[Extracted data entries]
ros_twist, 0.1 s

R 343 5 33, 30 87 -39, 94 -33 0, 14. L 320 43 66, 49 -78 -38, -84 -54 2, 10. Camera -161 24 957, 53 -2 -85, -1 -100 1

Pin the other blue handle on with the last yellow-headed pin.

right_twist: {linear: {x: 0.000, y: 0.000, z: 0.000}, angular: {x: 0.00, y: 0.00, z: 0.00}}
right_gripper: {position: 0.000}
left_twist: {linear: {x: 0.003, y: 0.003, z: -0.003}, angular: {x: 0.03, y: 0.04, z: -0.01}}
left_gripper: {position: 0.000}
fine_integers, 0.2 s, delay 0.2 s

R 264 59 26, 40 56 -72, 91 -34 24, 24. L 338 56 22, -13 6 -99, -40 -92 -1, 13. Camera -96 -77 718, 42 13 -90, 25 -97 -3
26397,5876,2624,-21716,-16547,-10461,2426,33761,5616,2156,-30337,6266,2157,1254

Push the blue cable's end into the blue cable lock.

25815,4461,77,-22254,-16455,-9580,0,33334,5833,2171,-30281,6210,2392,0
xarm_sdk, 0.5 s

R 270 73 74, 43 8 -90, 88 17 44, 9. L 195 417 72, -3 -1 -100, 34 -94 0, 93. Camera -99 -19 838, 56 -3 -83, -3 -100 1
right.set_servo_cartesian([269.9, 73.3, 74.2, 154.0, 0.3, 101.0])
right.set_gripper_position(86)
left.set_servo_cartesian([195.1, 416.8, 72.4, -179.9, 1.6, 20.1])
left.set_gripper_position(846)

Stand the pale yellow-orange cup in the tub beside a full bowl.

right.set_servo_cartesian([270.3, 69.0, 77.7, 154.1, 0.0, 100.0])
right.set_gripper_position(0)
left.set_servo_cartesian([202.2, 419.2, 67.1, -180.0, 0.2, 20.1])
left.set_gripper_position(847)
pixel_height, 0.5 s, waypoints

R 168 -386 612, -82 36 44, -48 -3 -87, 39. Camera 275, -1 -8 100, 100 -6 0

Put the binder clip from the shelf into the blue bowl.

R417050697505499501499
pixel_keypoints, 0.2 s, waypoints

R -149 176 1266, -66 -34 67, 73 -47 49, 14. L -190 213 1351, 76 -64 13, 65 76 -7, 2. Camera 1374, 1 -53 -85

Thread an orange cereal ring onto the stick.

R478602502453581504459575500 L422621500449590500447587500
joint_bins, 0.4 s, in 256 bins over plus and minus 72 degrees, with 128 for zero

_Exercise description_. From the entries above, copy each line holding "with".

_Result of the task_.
Pin the other blue handle on with the last yellow-headed pin.
joint_bins, 0.4 s, in 256 bins over plus and minus 72 degrees, with 128 for zero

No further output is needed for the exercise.